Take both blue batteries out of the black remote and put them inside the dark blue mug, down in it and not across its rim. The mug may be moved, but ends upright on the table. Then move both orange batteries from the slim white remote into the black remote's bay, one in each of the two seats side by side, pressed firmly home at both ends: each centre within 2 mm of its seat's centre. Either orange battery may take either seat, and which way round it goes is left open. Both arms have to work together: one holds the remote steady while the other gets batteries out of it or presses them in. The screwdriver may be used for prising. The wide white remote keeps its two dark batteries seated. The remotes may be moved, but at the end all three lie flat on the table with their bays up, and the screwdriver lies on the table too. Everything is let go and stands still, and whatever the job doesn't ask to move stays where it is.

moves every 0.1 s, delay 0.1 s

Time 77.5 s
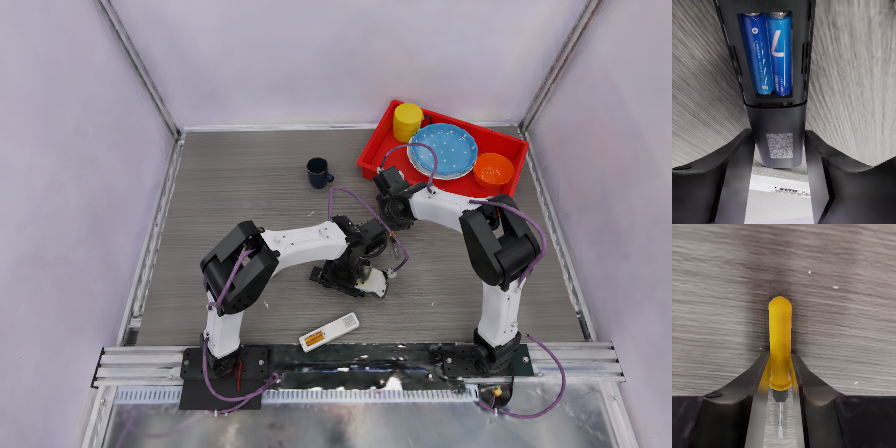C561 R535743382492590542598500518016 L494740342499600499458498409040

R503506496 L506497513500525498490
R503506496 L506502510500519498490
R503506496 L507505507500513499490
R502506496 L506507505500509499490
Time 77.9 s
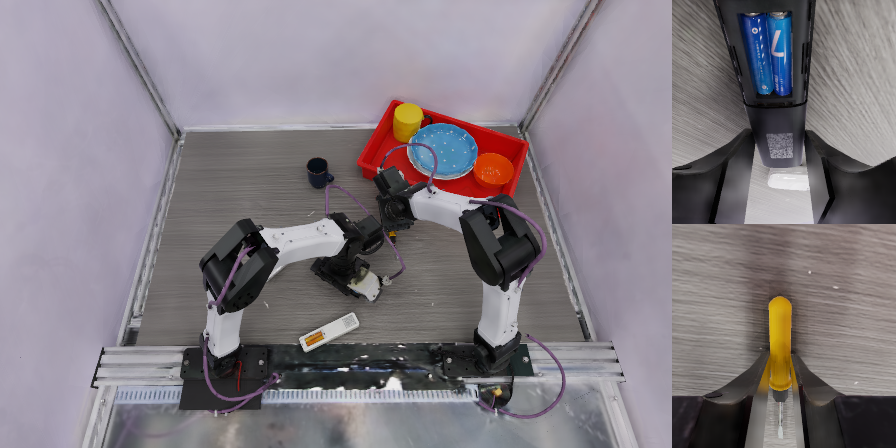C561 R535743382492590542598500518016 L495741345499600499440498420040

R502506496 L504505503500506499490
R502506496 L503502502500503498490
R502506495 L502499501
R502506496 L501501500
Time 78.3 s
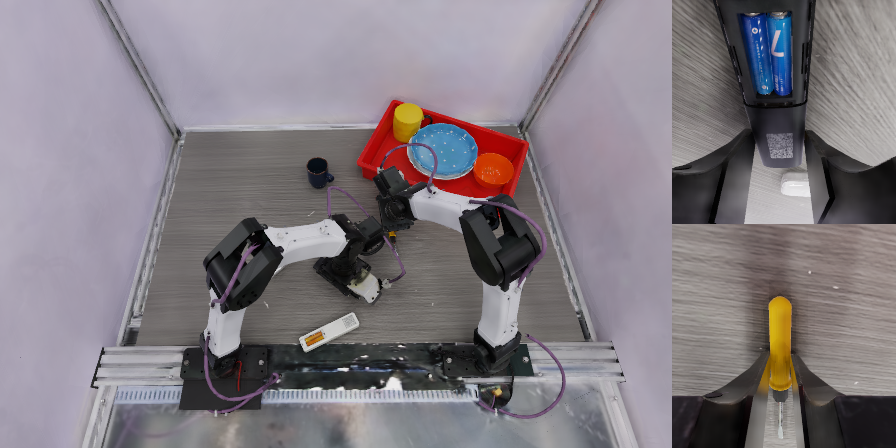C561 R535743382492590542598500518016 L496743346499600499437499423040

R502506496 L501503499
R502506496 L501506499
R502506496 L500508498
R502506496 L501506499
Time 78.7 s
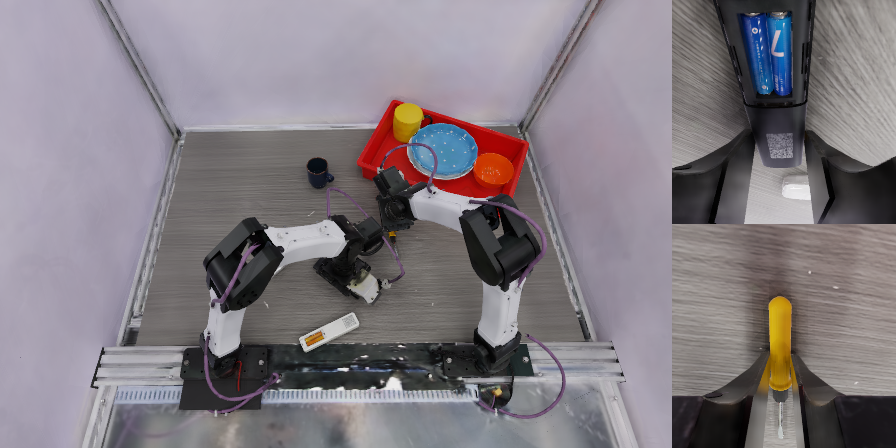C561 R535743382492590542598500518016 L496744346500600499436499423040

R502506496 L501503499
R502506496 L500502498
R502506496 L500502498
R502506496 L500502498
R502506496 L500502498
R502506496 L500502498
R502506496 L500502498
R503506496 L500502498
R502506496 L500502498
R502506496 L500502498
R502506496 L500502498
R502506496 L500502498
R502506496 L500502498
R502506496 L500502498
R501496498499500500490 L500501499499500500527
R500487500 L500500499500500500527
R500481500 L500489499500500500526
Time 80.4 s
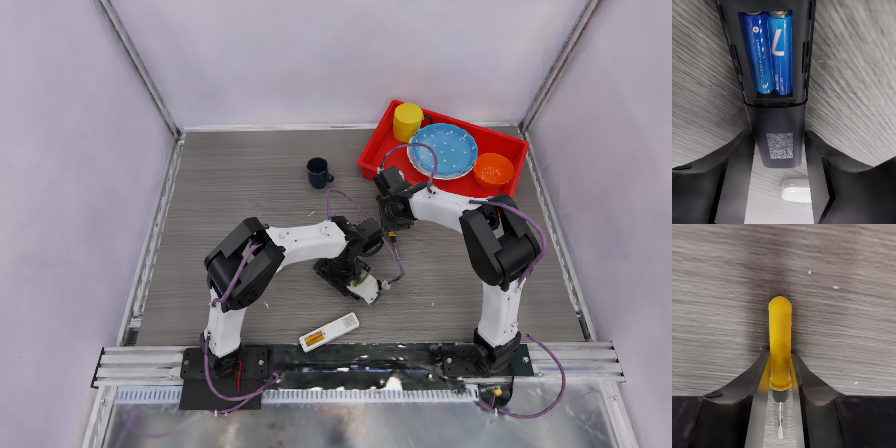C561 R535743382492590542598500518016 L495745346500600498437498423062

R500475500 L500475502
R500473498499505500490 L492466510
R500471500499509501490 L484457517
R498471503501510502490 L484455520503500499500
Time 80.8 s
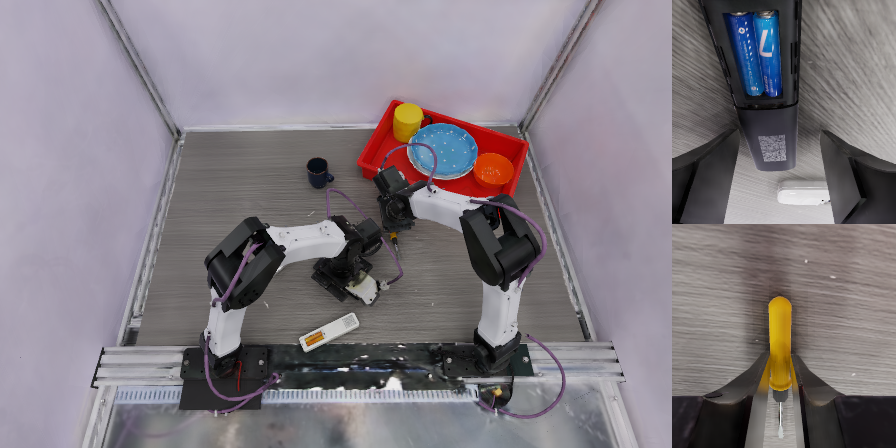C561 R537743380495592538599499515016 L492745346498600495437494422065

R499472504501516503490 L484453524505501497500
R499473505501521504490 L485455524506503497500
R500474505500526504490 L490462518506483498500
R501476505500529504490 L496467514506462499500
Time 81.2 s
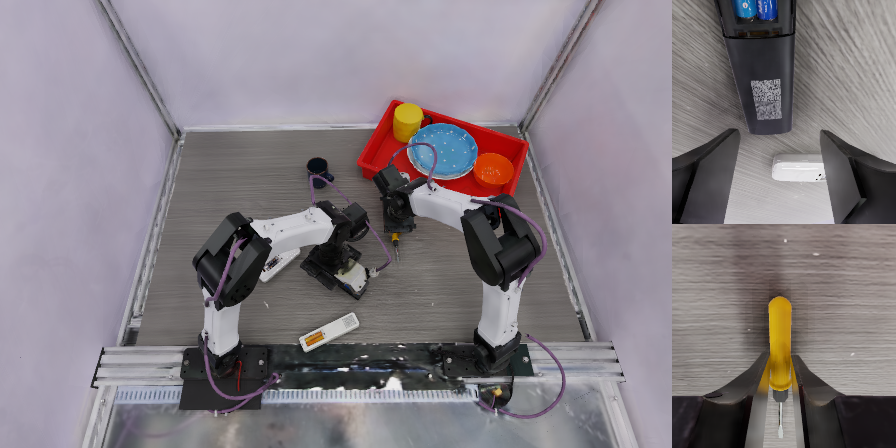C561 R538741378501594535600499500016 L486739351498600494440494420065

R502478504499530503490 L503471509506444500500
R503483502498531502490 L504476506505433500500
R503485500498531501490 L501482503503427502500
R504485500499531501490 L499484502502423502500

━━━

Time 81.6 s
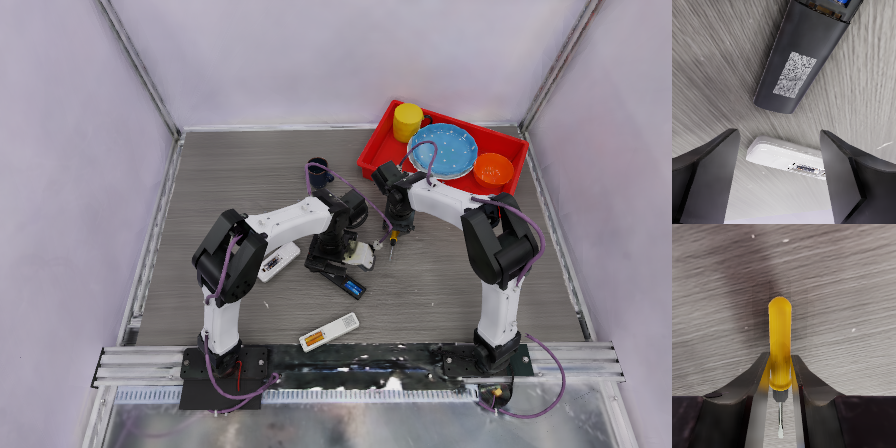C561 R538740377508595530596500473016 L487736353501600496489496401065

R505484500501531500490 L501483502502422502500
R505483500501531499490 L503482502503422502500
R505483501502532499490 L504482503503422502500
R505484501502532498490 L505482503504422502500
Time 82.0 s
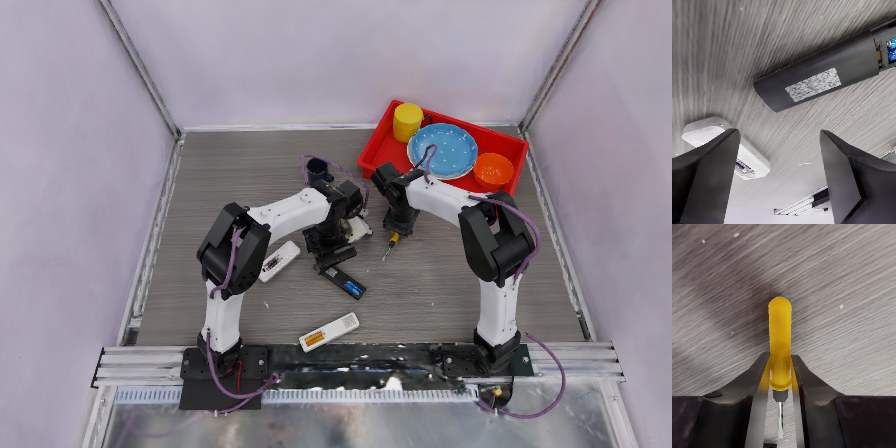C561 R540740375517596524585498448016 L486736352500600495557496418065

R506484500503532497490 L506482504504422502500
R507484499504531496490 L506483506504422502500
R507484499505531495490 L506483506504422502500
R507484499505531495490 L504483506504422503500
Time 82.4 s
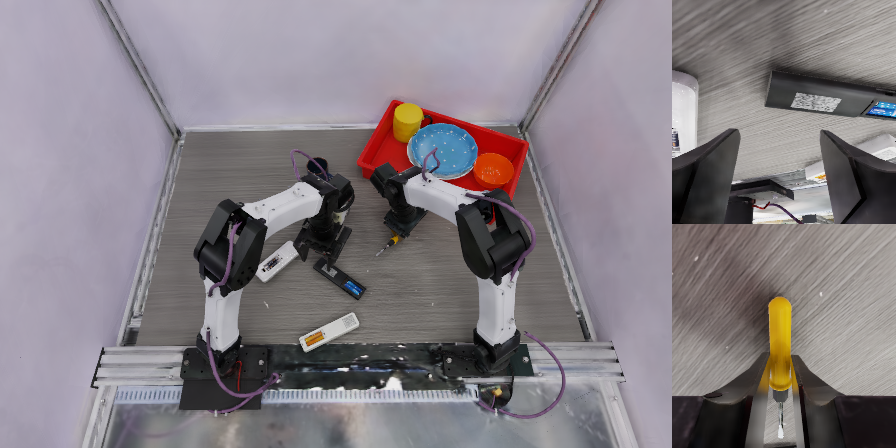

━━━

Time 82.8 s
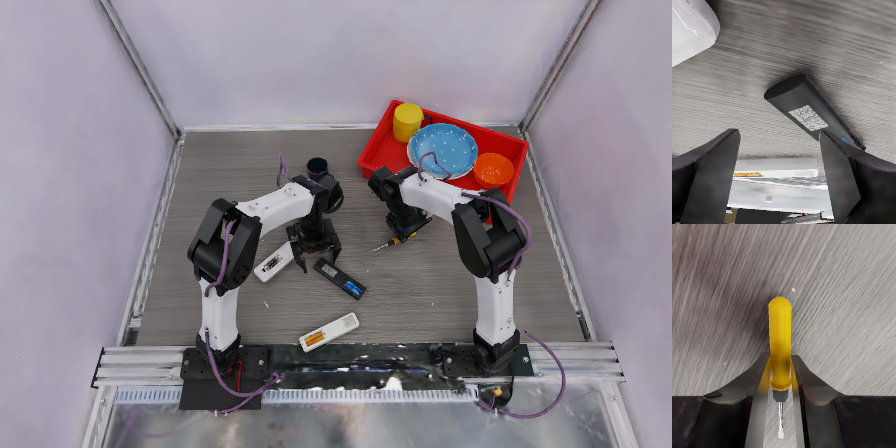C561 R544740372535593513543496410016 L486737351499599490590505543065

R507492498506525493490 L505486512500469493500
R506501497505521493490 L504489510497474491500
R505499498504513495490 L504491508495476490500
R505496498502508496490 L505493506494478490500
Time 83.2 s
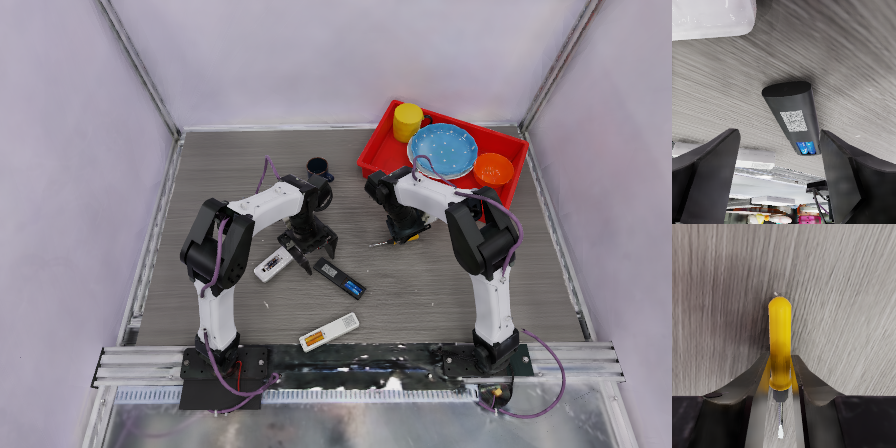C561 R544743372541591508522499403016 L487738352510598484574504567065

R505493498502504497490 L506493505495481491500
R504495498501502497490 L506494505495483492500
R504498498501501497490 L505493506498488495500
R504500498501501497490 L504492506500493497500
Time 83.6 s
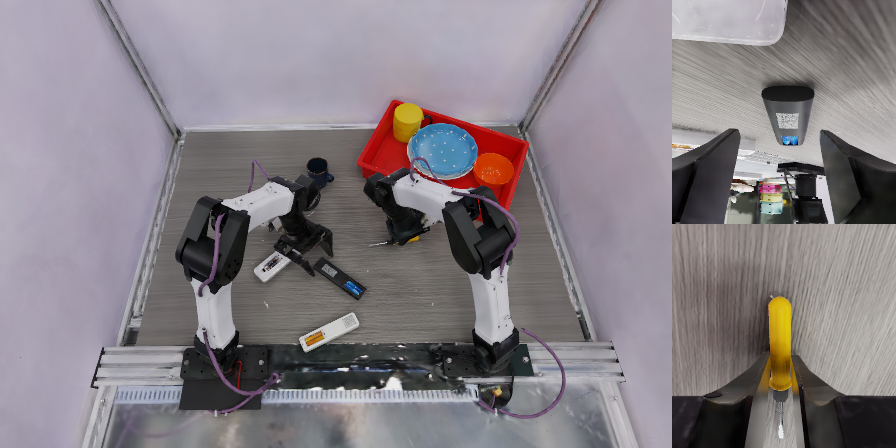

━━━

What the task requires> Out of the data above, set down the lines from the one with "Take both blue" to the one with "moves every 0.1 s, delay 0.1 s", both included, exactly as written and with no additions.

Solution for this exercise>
Take both blue batteries out of the black remote and put them inside the dark blue mug, down in it and not across its rim. The mug may be moved, but ends upright on the table. Then move both orange batteries from the slim white remote into the black remote's bay, one in each of the two seats side by side, pressed firmly home at both ends: each centre within 2 mm of its seat's centre. Either orange battery may take either seat, and which way round it goes is left open. Both arms have to work together: one holds the remote steady while the other gets batteries out of it or presses them in. The screwdriver may be used for prising. The wide white remote keeps its two dark batteries seated. The remotes may be moved, but at the end all three lie flat on the table with their bays up, and the screwdriver lies on the table too. Everything is let go and stands still, and whatever the job doesn't ask to move stays where it is.

moves every 0.1 s, delay 0.1 s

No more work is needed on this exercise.